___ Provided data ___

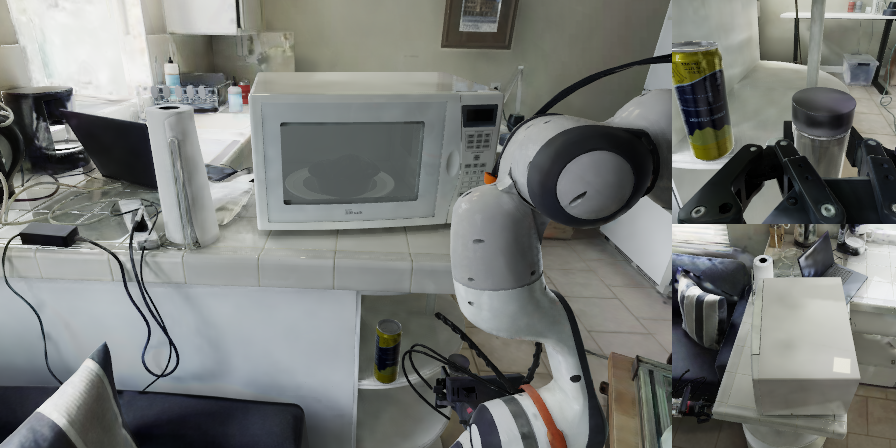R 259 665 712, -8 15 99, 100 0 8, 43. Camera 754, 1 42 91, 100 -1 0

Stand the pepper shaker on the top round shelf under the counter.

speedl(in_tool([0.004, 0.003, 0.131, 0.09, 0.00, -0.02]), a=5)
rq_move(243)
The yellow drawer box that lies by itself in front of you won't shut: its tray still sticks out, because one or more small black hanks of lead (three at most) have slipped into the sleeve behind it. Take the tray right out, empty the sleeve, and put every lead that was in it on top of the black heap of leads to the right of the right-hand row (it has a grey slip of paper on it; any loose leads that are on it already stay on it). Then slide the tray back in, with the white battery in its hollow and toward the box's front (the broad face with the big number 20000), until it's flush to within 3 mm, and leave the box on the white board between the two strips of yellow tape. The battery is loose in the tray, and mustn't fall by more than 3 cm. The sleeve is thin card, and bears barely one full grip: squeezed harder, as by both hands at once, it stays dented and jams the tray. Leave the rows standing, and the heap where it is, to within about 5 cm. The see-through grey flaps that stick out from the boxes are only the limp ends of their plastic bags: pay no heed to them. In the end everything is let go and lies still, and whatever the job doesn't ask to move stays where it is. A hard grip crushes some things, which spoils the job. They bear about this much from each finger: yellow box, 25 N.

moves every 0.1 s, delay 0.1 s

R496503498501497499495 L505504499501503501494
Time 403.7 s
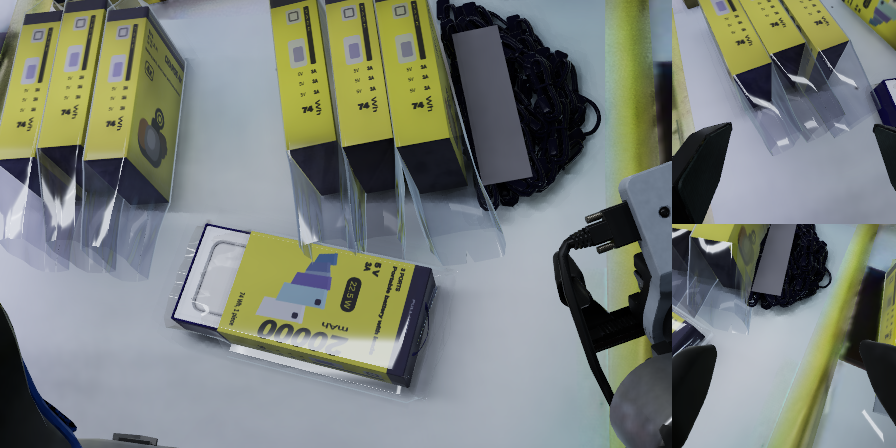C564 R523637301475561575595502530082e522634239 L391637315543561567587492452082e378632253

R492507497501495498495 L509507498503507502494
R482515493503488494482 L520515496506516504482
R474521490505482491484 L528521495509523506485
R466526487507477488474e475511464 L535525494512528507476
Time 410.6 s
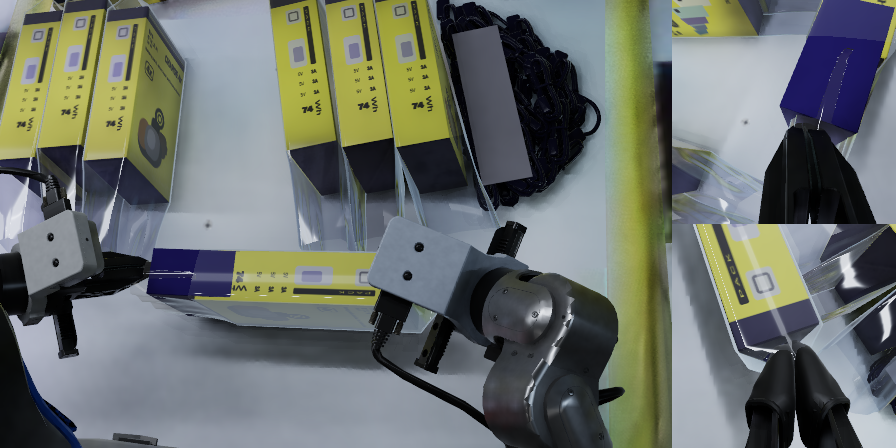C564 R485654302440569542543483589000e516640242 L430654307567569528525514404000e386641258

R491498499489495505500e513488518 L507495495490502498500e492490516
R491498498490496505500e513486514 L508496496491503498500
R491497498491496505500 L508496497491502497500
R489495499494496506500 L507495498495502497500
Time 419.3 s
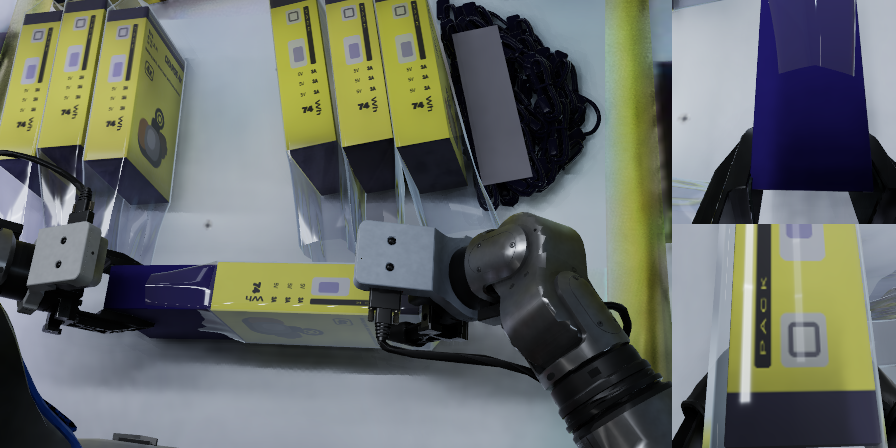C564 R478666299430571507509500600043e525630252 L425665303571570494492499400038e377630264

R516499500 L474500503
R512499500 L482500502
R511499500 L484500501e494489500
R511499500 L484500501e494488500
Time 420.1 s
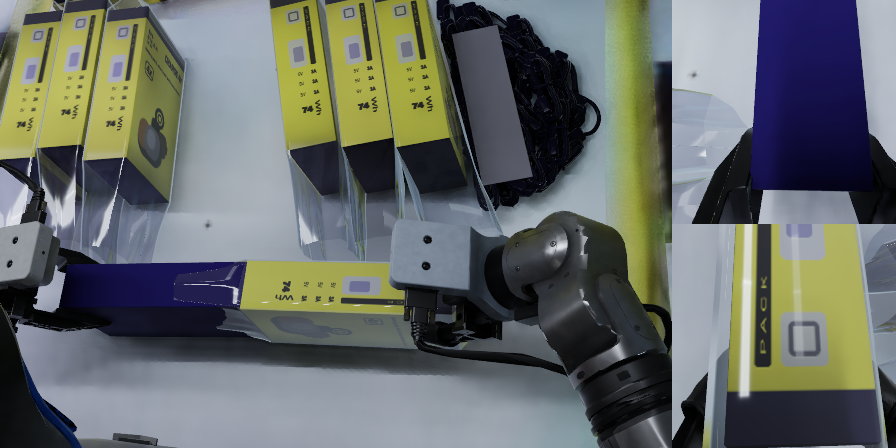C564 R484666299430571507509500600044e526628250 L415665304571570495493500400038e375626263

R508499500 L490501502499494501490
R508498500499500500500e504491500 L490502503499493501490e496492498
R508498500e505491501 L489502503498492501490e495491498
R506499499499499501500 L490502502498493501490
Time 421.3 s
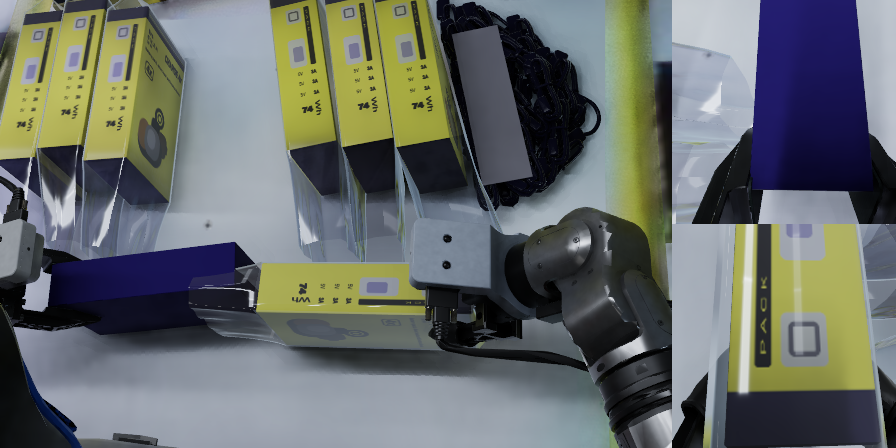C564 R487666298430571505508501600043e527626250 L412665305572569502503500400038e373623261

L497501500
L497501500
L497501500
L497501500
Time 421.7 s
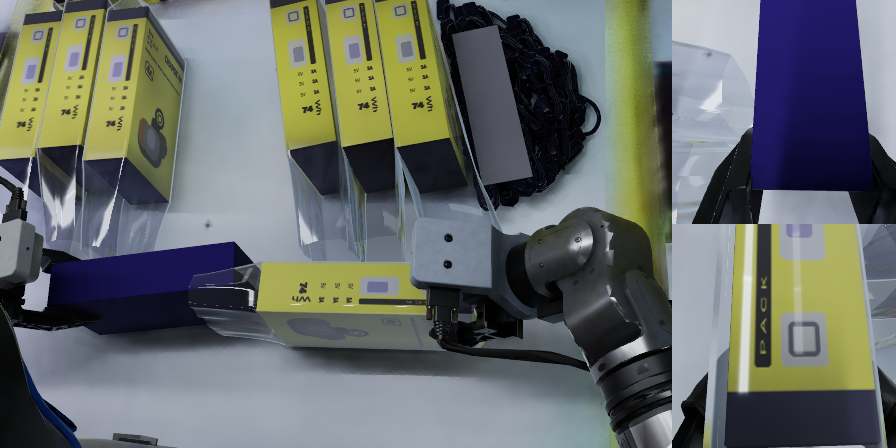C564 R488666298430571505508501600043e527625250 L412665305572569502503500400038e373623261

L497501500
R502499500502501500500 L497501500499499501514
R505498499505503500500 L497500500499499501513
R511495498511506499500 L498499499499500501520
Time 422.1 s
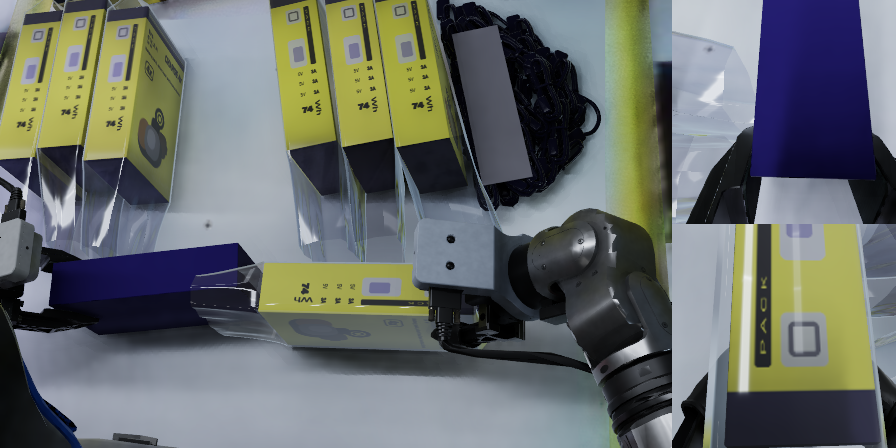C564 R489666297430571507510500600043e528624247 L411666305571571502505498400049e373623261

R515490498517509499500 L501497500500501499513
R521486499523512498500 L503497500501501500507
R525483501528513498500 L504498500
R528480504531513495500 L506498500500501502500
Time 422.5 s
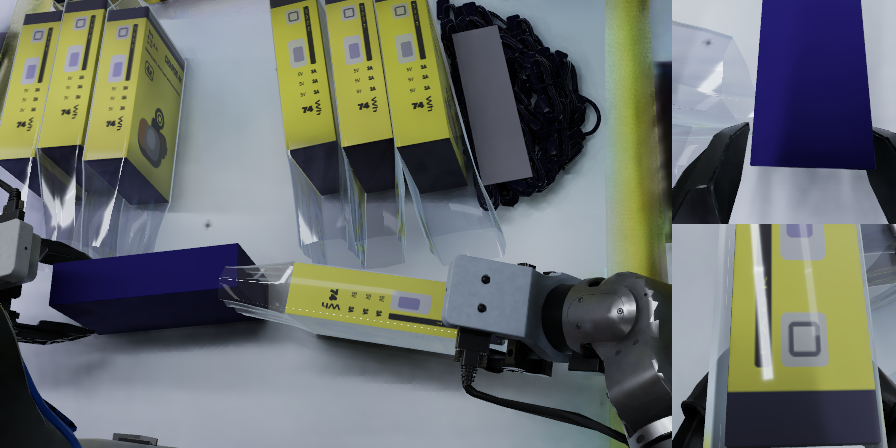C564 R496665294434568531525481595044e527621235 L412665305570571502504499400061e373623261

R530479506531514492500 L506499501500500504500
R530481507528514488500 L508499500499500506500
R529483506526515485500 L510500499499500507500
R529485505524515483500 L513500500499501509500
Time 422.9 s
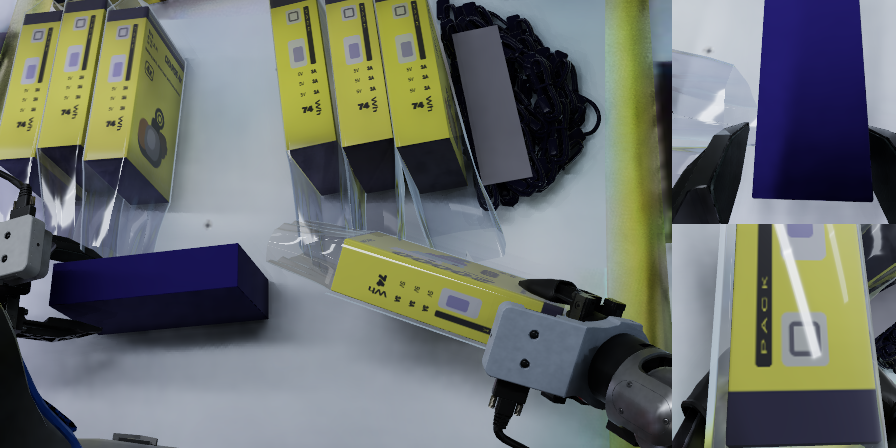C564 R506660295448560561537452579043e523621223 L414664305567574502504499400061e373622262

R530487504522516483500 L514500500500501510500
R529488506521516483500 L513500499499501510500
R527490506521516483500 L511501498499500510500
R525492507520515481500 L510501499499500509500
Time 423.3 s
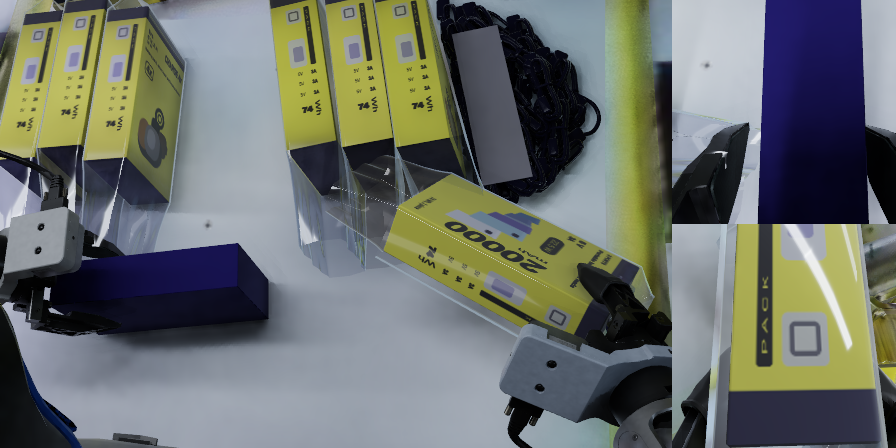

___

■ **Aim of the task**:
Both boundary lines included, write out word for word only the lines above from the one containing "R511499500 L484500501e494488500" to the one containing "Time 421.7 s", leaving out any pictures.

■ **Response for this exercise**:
R511499500 L484500501e494488500
Time 420.1 s
C564 R484666299430571507509500600044e526628250 L415665304571570495493500400038e375626263

R508499500 L490501502499494501490
R508498500499500500500e504491500 L490502503499493501490e496492498
R508498500e505491501 L489502503498492501490e495491498
R506499499499499501500 L490502502498493501490
Time 421.3 s
C564 R487666298430571505508501600043e527626250 L412665305572569502503500400038e373623261

L497501500
L497501500
L497501500
L497501500
Time 421.7 s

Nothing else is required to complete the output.